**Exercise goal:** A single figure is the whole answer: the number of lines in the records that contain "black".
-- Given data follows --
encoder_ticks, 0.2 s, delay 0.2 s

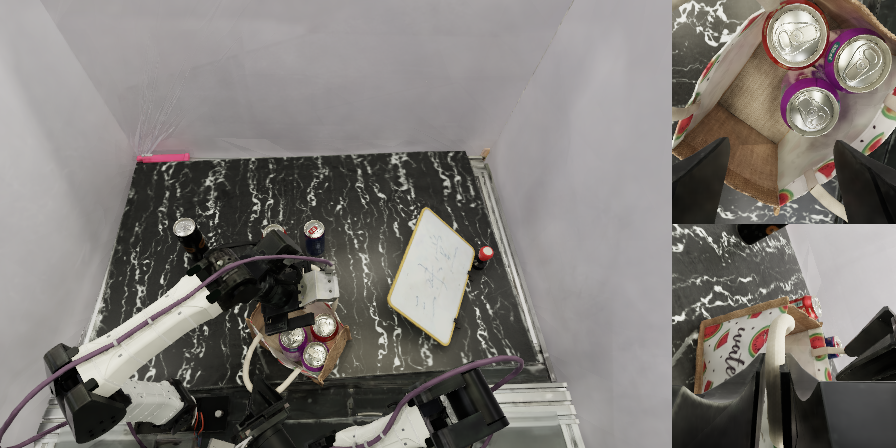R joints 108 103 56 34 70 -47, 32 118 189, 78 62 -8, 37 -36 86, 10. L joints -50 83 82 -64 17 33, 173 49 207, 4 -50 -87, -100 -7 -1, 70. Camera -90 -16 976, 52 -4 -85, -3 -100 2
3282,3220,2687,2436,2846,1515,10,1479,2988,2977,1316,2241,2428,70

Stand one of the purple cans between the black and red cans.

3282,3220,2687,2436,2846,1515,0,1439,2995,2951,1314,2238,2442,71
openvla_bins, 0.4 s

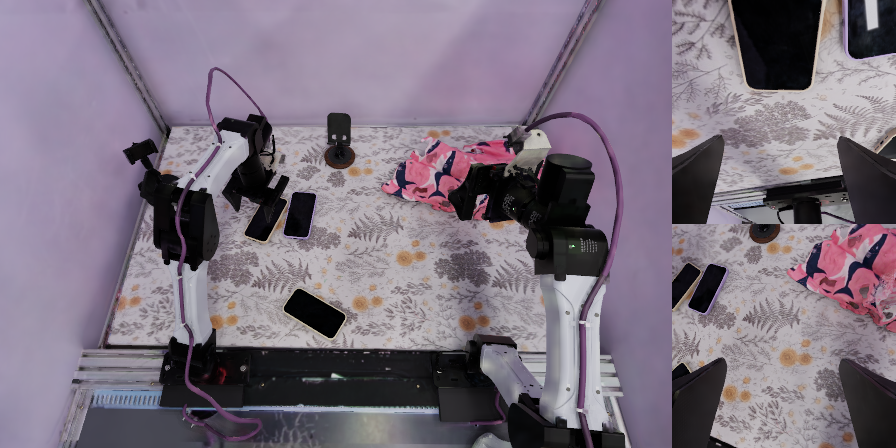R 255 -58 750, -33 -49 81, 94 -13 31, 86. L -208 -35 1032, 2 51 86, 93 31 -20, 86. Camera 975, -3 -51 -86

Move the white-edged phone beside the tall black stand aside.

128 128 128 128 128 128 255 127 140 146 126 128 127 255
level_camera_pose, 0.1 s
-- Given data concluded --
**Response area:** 2